You can also try higher Newton-Côtes formulas to see what differences in error order mean, and the Newton-Côtes formulae are still easy to implement.
As the final method, you should use Gauß-Laguerre integration, since it will compute the exact result of your integral, already with a 1st order formula.
Yes. You can integrate it using numerical methods such as simpon's, and trapeziodal rule. These are the basic methods used for integrating of a function. These methods give so accurate results, if the interval is chosen adequately small.
To add to Hermann's otherwise perfect answer: of course, Simpson's rule will work also. Only specific requirements on computational efficiency may force you to switch to more sophisticated methods.
PS: just noted that Michael said this already, sorry.
Yes. You can integrate it using numerical methods.But if the time interval is adequate small you can obtain good solution. Also if you want you can use matlab code program.
Thanks for your excellent suggestion. As I'm the learner of MATLAB can you please send any example code to solve the time-dependent function as like the above?
Though, the trapezoidal and Simpson's rules could be used they may not give precise results. The preferred and most accurate integration technique is a Gauss quadrature method consisting of Gauss-Legendre, Gauss-Chebychev, Gausss-Laguerre. Gauss-Hermite and Gauss-Jacobi methods.
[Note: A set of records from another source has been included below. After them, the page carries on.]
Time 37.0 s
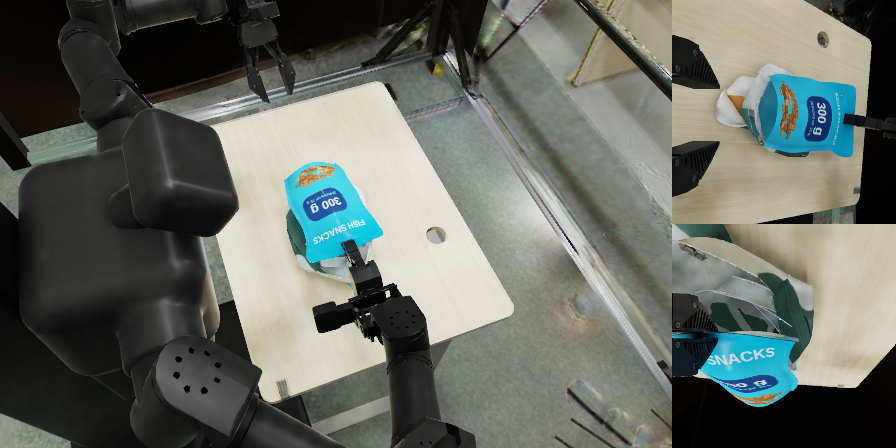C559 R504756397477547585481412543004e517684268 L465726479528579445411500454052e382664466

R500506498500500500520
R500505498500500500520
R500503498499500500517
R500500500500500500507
However, the Gauss-Legendre quadrature can be universally applied in all circumstances.
The Gauss quadrature method numerically computes the integral of f(x) over the interval x = a to x = b as
Integral = 0.5*h*sum of [ Wi * f (xi) ]
where the sum is done for i = 1 to np (np = no of integration points). h = b - a, Wi = weight for integration point xi and xi = 0.5*(a+b) + 0.5*h*pi, with pi being an integration point value lying between -1 and 1. The values of Wi and Pi depend on the number of integration points np.
However, when np is small straight forward application of the Gauss quadrature may also give inaccurate results depending on the value of h = b -a. In that case, it will be adisable to divide the integration range into a number (num) of smaller intervals in each of which Gauss quadrature is applied and the results summed. Without beating about the bush, below is presented a Fortran 90 program for implementing this multiple-interval Gauss quadrature for np = 4.
The user can modify the value of num until the integral ceases to change.
PROGRAM GAUSS_QUADRATURE
IMPLICIT NONE
REAL*8 w(20), p(20), Integral, h, mean, a, b, func, t
INTEGER np, num, i, j
np = 4
WRITE(*, *)" give the values of num, a, b with spaces but without commas"
READ (*, *) num, a, b
! num = number of intervals in the range a to b
! a = lower integration limit, b = upper integration limit